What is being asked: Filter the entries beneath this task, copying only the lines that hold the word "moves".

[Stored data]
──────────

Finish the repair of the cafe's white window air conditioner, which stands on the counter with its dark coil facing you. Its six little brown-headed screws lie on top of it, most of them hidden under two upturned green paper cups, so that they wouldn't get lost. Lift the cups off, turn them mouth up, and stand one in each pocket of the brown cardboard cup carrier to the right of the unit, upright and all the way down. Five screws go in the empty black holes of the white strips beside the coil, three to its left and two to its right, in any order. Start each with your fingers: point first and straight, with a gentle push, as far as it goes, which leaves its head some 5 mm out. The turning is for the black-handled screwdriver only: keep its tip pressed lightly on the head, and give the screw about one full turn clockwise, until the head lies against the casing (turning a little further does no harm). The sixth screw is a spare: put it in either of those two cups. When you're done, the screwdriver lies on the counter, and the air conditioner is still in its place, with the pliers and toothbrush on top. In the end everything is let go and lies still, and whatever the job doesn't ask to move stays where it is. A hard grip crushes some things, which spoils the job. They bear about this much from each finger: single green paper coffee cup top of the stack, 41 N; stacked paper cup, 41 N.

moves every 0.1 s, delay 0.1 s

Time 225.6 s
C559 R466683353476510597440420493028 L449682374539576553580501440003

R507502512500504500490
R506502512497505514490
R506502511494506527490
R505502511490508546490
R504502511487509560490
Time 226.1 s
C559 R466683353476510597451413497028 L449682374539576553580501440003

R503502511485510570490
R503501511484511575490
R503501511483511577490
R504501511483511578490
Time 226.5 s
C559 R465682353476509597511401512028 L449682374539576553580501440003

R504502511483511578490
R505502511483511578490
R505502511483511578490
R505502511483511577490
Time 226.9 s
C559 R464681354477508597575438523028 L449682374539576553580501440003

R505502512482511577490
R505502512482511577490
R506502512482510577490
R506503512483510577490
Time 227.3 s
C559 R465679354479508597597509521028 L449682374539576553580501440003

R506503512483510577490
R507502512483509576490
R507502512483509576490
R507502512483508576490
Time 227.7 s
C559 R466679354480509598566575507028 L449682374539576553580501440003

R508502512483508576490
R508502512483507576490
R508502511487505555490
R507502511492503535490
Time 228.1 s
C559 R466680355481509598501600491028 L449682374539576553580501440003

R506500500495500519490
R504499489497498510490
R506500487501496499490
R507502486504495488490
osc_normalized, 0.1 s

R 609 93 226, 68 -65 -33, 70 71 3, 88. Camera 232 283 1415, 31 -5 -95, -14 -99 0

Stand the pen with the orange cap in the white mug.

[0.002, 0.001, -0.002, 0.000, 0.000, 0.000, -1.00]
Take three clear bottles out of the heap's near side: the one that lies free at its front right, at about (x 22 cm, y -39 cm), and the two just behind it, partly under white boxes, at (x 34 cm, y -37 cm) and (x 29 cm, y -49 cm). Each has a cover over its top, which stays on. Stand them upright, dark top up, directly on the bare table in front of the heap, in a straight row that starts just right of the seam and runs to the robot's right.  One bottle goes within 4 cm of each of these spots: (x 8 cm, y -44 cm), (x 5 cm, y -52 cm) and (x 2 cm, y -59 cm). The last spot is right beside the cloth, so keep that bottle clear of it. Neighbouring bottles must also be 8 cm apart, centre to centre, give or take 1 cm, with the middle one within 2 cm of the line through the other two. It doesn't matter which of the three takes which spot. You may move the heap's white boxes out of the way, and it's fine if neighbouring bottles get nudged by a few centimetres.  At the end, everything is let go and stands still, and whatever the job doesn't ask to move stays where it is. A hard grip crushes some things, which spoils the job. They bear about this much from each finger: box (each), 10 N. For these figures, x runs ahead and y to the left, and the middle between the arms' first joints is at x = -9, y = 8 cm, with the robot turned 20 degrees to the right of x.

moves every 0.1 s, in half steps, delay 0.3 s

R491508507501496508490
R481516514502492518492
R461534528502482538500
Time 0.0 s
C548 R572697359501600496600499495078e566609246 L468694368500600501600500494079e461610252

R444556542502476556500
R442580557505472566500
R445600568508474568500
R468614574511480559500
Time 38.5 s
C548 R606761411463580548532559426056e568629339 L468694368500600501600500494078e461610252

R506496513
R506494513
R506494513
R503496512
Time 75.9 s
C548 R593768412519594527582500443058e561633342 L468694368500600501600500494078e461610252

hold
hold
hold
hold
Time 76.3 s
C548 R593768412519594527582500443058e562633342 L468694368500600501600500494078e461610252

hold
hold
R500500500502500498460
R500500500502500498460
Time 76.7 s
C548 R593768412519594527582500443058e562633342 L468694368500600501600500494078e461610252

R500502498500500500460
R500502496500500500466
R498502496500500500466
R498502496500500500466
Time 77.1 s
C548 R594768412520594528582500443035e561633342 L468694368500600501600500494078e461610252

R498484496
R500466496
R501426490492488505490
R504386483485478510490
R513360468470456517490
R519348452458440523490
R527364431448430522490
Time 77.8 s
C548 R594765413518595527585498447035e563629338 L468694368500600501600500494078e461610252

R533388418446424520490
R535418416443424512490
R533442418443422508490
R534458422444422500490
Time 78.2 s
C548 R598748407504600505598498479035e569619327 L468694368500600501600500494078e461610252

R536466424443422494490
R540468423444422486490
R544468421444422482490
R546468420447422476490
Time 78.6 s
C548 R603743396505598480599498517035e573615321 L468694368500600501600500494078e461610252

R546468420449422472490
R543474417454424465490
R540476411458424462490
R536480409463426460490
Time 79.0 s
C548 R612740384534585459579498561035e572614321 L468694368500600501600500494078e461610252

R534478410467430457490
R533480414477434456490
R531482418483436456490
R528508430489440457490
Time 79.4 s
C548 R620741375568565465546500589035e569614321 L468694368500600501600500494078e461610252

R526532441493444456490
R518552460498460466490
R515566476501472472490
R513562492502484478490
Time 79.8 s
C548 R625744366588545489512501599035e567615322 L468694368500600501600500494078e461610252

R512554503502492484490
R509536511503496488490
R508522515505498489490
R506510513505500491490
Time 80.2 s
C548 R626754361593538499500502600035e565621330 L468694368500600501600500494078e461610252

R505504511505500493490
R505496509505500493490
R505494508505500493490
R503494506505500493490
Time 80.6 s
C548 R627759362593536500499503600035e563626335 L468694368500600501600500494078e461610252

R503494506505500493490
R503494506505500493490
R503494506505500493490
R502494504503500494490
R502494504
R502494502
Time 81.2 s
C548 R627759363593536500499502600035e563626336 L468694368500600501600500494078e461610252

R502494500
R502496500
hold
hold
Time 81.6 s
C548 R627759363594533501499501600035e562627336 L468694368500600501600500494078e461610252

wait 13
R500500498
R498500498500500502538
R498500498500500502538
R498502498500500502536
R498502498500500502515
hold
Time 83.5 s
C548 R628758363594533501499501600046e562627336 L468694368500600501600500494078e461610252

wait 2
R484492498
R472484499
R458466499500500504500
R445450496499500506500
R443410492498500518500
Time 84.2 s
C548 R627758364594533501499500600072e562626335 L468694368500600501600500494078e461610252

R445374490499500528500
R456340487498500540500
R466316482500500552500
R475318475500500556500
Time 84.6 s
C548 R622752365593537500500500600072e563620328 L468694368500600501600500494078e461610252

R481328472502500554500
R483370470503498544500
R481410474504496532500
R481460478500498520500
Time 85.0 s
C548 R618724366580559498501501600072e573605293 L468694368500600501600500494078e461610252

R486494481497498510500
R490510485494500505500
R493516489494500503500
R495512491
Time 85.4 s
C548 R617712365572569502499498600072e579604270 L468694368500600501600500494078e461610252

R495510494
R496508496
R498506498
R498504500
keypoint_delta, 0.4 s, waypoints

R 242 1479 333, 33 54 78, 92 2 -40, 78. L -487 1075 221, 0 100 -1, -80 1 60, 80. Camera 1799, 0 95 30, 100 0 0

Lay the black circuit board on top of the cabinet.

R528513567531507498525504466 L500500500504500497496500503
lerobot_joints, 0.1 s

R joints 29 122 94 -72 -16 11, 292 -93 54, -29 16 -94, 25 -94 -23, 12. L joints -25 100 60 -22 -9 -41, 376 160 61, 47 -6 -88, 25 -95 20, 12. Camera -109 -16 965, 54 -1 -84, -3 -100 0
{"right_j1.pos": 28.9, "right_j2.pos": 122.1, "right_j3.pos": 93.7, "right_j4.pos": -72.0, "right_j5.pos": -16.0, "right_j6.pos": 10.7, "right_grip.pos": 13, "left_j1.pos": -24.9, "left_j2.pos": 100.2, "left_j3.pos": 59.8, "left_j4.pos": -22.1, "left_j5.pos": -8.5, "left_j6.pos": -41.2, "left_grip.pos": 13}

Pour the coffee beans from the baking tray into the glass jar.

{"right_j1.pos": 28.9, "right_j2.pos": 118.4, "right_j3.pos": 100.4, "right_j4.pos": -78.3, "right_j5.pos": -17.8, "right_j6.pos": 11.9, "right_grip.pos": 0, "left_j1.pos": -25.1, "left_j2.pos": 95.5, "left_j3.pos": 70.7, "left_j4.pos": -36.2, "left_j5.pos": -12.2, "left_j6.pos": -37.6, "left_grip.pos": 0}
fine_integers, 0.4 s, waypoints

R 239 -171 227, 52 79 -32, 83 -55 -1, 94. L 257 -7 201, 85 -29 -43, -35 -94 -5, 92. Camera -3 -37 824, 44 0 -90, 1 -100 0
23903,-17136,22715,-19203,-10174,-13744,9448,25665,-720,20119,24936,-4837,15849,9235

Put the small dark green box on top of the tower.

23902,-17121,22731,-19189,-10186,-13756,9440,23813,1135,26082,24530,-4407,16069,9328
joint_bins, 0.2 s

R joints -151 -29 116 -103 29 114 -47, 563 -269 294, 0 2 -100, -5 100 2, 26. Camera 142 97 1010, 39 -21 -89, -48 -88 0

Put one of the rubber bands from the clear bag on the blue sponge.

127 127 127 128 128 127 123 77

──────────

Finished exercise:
moves every 0.1 s, delay 0.1 s
moves every 0.1 s, in half steps, delay 0.3 s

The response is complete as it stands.